19th Nurul Matin Memorial Lecture on Ethics in Banking


FE Report | February 04, 2020 00:00:00


A nexus between bank directors, businessmen and lawmakers and inadequate judicial infrastructure are responsible for the melancholy performance of country's banking sector, a former governor of the central bank said on Sunday.

"This nexus must be dismantled, otherwise, the danger will be raging to spoil the morality," Dr Atiur Rahman, a former governor of Bangladesh Bank said while delivering Nineteenth Nurul Matin Memorial Lecture on Ethics in Banking.

Bangladesh Institute of Bank Management (BIBM) organised the lecture at its auditorium. Nurul Matin was one of the founders of BIBM.

He said the banking sector has been plagued with rising non-performing assets across board even though the figures have been more staggering in state-owned banks thanks to operation of private banks.

The former governor of the central bank said the major portion of the defaulted loans in the financial sector originated from trade finance where there is certainly lack of trust and transparency.

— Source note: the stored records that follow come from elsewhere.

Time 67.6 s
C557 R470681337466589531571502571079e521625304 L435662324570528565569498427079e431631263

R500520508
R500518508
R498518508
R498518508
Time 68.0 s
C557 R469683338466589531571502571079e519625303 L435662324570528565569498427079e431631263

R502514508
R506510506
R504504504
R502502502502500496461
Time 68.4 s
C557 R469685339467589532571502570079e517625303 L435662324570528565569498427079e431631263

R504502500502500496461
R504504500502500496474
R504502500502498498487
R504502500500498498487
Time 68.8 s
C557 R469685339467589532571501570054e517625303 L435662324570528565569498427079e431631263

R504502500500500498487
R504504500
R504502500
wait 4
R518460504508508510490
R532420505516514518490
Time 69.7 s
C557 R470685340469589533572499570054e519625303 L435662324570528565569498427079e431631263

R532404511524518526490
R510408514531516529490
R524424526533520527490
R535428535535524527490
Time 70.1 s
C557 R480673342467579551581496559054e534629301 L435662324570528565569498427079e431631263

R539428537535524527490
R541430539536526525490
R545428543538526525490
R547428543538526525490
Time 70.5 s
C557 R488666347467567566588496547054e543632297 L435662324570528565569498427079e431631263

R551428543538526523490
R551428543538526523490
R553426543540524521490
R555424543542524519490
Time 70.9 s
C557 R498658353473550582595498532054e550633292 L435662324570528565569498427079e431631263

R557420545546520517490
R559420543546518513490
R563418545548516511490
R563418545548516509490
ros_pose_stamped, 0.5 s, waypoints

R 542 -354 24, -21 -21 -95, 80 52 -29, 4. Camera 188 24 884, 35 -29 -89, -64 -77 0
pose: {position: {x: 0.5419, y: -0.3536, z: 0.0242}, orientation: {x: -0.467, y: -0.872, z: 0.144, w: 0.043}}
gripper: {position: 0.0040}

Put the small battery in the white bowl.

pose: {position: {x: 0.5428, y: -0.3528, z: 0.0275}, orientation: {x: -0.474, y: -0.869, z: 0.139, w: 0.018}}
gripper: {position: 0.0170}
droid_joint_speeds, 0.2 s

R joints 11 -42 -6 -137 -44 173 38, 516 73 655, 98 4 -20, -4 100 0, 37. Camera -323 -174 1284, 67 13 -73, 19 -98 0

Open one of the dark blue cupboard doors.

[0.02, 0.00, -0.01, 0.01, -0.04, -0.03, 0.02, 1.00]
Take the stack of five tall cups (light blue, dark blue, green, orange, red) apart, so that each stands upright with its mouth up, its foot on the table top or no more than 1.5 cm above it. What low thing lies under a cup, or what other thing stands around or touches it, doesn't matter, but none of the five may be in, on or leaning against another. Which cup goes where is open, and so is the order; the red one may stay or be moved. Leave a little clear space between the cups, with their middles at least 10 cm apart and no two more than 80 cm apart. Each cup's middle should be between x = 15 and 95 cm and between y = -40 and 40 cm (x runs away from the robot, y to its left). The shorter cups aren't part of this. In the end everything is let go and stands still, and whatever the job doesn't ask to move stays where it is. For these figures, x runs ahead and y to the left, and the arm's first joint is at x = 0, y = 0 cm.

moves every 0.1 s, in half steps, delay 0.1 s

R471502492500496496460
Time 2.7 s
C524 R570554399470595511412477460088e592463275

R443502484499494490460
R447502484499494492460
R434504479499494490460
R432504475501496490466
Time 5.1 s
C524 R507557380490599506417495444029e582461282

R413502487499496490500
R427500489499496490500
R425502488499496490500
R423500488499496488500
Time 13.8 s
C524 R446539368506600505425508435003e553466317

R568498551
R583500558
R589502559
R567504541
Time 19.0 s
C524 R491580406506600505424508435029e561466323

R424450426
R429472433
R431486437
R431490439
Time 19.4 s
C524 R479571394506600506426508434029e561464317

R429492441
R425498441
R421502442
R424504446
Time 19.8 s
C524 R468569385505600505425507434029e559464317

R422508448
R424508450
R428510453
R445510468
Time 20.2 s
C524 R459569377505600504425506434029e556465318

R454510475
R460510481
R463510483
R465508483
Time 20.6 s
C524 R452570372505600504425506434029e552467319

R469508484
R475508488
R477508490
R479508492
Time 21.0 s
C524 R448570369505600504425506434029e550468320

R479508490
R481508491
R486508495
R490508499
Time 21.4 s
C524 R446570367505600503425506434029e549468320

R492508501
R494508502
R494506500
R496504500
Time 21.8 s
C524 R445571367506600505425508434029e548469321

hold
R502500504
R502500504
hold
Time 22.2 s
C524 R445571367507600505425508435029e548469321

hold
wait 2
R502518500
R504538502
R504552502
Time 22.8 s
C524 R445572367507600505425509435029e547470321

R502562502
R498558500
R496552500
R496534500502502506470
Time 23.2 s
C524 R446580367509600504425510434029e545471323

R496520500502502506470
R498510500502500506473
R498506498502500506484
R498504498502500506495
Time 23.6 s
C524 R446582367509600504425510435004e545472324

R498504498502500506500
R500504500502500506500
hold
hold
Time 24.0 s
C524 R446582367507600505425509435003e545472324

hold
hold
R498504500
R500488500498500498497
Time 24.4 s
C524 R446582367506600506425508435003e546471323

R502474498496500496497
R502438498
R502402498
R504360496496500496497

Terming these loans "dubious", he said these loans forced into term loans have created huge pressure on the already depressed liquidity situation.

He said the existing challenges are manageable provided "we remain focused on the long-term benefits of the competition in the financial sector and refrain from creating artificial panic just for some short-term individual interest.

He said the liquidity pressure is also reflected in Advance to Deposit Ratio (ADR), which remains still high as bankers continue to face challenges in mobilizing advances within the new reality of interest rates, not being fully market-determined.

The aggressive loan disbursement initially by private banks created this untenable imbalance," he said.

The former BB governor said the regulator should remain focused on continuous improvement of the sector through risk-based supervision.

He said, "We need to make sure any inefficiency, even if 0.1 per cent of GDP every year, is reduced as much and as quickly as possible."

Dr. Atiur Rahman said poverty rate is declining fast, and a number of sustainable development goals are destined to be achieved well ahead of 2030 as was the case with achievement of most of the MDGs.

He said, ethics in banking or for that matter wider canvas of finance is, therefore, a subset of general ethics. Ethics cannot flourish in vacuum.

It has to be "related to values and moral principles used in communities in which a company/enterprise/bank operates," he said.

He added, `If you look at the global experience, ranging from the developing to the advanced economies, finance is all about trust. In the language of economics, it deals with limited information because savers put their trust and money in borrowers when they invest through banks, non-banking financial institutions and capital market.

In his speech of chair, Governor of Bangladesh Bank Fazle Kabir said financial inclusion has received policy priority to Bangladesh Bank to build strong foundation of financial infrastructure, reduce the economic vulnerability of households.

As part of financial inclusion initiatives, he said BB has instructed banks to extend formal banking services to less privileged people in both urban and rural areas.

"Measures undertaken in this respect like agent and booth banking, mobile banking and school banking, opening No Frill Accounts (NFAs), doing banking for working street children and arranging fairs and creating refinancing schemes have brought a massive unbanked people under banking services. In all these efforts your dedication have been stamped proudly," he added.